Котар тотчас же истолковал эти слова Свана в буквальном смысле и решил, что приглашения г-на Греви не имеют большой цены, что они рассылаются всем и каждому и никто не бывает особенно польщен ими. После этого он не удивлялся больше, что Сван, подобно многим другим, посещал Елисейский дворец; он даже слегка жалел его за то, что ему приходится бывать на этих завтраках, которые сам же Сван находил скучными.
— А, прекрасно, прекрасно; все в порядке, — сказал он тоном таможенного досмотрщика, подозрительно на вас поглядывавшего, но после ваших объяснений дающего визу и позволяющего вам продолжать ваше путешествие, не обследуя содержимого ваших чемоданов.

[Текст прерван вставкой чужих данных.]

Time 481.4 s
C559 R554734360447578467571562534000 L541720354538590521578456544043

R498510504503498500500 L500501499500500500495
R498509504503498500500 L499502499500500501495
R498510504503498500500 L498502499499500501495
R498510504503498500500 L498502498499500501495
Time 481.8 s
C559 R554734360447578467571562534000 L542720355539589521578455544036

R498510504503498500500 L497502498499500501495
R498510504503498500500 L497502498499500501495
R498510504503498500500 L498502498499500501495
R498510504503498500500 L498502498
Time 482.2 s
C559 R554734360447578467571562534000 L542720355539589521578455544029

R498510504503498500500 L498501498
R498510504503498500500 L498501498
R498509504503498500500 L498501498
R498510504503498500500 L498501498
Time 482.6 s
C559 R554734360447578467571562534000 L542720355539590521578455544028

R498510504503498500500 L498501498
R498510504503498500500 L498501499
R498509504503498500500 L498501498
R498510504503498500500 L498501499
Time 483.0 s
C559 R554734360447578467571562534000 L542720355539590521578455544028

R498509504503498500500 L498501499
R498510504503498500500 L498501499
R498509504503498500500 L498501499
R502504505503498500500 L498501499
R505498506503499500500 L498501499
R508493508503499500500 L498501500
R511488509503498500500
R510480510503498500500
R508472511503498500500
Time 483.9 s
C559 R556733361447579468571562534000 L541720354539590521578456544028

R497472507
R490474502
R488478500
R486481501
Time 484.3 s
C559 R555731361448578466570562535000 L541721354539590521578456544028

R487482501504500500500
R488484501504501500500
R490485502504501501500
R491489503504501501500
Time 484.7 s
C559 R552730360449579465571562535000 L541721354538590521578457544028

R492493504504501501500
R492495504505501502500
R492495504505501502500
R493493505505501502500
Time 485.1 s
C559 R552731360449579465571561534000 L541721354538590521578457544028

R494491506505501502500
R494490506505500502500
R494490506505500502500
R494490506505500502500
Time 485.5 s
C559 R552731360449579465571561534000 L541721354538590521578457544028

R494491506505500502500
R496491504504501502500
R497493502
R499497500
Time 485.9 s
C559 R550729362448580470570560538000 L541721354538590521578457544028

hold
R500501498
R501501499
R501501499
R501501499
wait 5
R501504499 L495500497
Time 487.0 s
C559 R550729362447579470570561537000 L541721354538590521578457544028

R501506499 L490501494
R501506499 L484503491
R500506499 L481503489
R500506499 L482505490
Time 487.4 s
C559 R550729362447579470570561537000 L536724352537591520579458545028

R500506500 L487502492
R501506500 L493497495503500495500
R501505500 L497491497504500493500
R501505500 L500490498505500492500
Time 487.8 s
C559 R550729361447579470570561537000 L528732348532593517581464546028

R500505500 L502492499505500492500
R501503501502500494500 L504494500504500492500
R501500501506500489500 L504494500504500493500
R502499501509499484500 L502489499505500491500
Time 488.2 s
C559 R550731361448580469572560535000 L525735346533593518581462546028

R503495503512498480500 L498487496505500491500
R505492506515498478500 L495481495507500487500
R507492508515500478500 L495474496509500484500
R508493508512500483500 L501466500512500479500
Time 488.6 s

— О, я вполне верю вам, что завтраки эти совсем не занятны; ходить на них, должно быть, большой подвиг, — сказала г-жа Вердюрен, смотревшая на президента республики только как на «скучного», притом особенно опасного, так как в его распоряжении были такие средства обольщения и даже принуждения, которые, будучи применены к «верным», легко могли повлечь их «измену». — Говорят, что он глух как пень и кушает пальцами.